Since $\lambda_{1}$ is the dominant eigenvalue, the values inside each parentheses converge to $c_{1}\mathbf{v}_{1}$ as $k \to \infty$.

Lemma
$\mathbf{x}_{k}$ can be represented for the initial unit vector $\mathbf{x}_{0}$ as $\mathbf{x}_{k} = A^{k} \mathbf{x}_{0} / \left\| A^{k} \mathbf{x}_{0} \right\|$. That is, the sequence $(1)$ is also given by: $$ \mathbf{x}_{0},\quad \mathbf{x}_{1} = \dfrac{ A \mathbf{x}_{0} }{\| A \mathbf{x}_{0} \|},\quad \mathbf{x}_{2} = \dfrac{ A^{k} \mathbf{x}_{0} }{\| A^{k} \mathbf{x}_{0} \|},\quad \dots,\quad \mathbf{x}_{k} = \dfrac{ A^{k} \mathbf{x}_{0} }{\| A^{k} \mathbf{x}_{0} \|},\quad \dots $$

By the lemma above, $\mathbf{x}_{k}$ converges to the dominant unit eigenvector. From this it follows that $A \mathbf{x}_{k} \cdot \mathbf{x}_{k}$ also converges to the dominant eigenvalue.

■

Proof of the lemma

We prove this by mathematical induction. The statement is true for $k=1$. Assume it holds for $k=m$. Then one can show it also holds for $k=m+1$ as follows.

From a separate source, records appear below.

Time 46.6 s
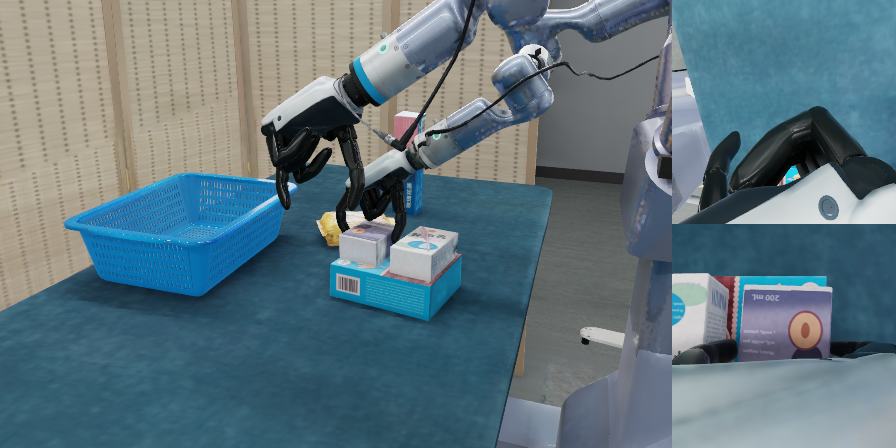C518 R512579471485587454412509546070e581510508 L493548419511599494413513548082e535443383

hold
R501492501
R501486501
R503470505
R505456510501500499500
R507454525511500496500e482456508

$$ \mathbf{x}_{m+1} = \dfrac{ A \mathbf{x}_{m} }{ \left\| A \mathbf{x}_{m} \right\| } = \dfrac{1}{\left\| A^{m}\mathbf{x}_{0} \right\|}\dfrac{ A (A^{m}\mathbf{x}_{0}) }{ \left\| \dfrac{A (A^{m}\mathbf{x}_{0})}{ \left\| A^{m}\mathbf{x}_{0} \right\|} \right\| } = \dfrac{A^{m+1} \mathbf{x}_{0}}{\left\| A^{m+1} \mathbf{x}_{0} \right\|} $$

■